I had quite a memorable trip to Hanoi within weeks of taking office. The Vietnamese government could not have been more welcoming. In fact, they would have been happy if some of our agency officials could have stayed for a few months to help companies in their country learn U.S. safety requirements.
We know that there is a small shift occurring, a shift that is leading certain manufacturing sectors to transfer some of their factories to countries like Vietnam and Bangladesh.
We need to be ready to partner with these countries so that the import problems we have already experienced do not materialize again.
This new Office of Education, Global Outreach, and Small Business Ombudsman will serve as a coordinated business unit to carry out this activity and allow CPSC to enhance its outreach to the international community generally.
By partnering with foreign regulators, we can boost their efforts to develop effective product surveillance strategies, product testing methods, and voluntary and mandatory product safety standards.
I am very excited about the potential of this new office.
We are on the verge of great things at CPSC in 2011, as this will be the first full year of implementing CPSC’s new, five-year strategic plan. This plan is designed to establish CPSC as the global leader in consumer product safety.
The five goals of our Strategic Plan are:
Leadership in safety: we will establish ourselves as leaders in identifying and addressing the most pressing consumer product safety priorities and mobilizing action by our partners;
Commitment to prevention: we will engage our stakeholders to ensure that the products consumers purchase are as safe as possible;
Rigorous hazard identification: we need to ensure timely and accurate detection of consumer product safety risks;
Decisive response: we will use our full range of authorities to quickly remove hazards from the marketplace; and
Raising awareness: we will promote a public understanding of product risks and CPSC capabilities.

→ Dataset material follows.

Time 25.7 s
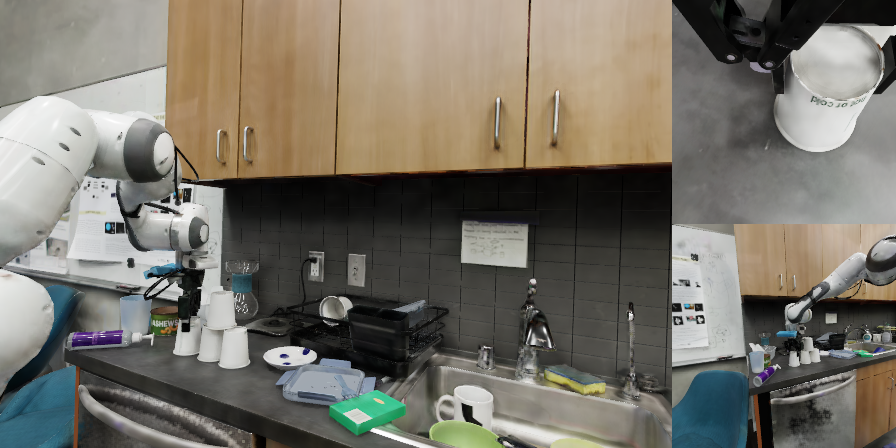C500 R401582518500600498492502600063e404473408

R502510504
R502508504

This new plan was developed with significant input from industry stakeholders, consumer groups, and CPSC staff. It builds upon a vision of a CPSC that is more focused on injury prevention and a CPSC that works proactively with global manufacturers and suppliers to build safety into their products.
I have focused a lot on these two themes today because I believe lives can be saved and injuries can be prevented if we are proactive and collaborative.
If we are partners in this effort, I believe that we can build upon the progress that has been made in recent years.
Progress that will help us move together to further reduce toy recalls.
Progress that will help us move together to reduce toy related injuries.
Progress that will help ensure a safe holiday toy shopping season for consumers in the United States and around the world.
CPSC stands for safety and I know that if each of you stand with CPSC, we can make 2011 a great year.
Thank you all for you time today and congratulations on another great toy fair.